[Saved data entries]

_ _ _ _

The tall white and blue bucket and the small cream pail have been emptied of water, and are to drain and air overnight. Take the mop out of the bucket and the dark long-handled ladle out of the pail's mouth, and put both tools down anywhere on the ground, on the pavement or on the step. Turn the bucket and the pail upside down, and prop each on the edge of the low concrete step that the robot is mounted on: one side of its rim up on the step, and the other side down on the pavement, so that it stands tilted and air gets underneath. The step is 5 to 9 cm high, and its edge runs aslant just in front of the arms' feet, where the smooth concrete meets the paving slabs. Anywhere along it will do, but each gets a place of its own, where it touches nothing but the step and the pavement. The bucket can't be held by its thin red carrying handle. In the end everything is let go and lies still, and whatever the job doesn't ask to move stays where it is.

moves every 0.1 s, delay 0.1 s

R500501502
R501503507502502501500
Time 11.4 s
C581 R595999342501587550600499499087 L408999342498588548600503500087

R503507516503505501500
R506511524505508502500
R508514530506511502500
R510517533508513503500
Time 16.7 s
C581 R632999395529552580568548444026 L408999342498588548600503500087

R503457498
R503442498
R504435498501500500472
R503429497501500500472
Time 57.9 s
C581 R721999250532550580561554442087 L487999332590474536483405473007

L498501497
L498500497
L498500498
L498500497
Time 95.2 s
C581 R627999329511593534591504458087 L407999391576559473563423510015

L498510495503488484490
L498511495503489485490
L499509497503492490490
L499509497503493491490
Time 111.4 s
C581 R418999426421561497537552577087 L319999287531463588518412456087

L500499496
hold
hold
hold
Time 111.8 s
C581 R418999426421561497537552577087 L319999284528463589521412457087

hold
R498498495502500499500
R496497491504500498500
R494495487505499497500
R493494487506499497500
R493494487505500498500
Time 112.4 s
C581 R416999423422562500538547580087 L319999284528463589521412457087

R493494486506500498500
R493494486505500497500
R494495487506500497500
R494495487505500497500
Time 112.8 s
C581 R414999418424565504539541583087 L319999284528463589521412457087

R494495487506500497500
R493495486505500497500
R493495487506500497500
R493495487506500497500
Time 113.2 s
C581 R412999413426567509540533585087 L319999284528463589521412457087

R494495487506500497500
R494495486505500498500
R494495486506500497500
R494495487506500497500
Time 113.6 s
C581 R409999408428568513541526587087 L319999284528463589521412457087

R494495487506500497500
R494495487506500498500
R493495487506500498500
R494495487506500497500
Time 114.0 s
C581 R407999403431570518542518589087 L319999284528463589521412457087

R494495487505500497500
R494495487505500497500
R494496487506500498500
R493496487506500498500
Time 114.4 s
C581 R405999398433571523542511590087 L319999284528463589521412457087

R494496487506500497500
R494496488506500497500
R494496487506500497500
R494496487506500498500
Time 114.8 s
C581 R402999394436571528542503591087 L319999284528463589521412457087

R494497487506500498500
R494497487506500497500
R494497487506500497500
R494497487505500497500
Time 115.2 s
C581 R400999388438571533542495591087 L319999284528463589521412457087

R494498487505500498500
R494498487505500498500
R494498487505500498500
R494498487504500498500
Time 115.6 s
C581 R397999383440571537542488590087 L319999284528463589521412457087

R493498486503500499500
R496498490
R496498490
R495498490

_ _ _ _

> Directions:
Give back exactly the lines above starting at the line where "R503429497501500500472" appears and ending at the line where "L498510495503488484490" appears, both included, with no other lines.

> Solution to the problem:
R503429497501500500472
Time 57.9 s
C581 R721999250532550580561554442087 L487999332590474536483405473007

L498501497
L498500497
L498500498
L498500497
Time 95.2 s
C581 R627999329511593534591504458087 L407999391576559473563423510015

L498510495503488484490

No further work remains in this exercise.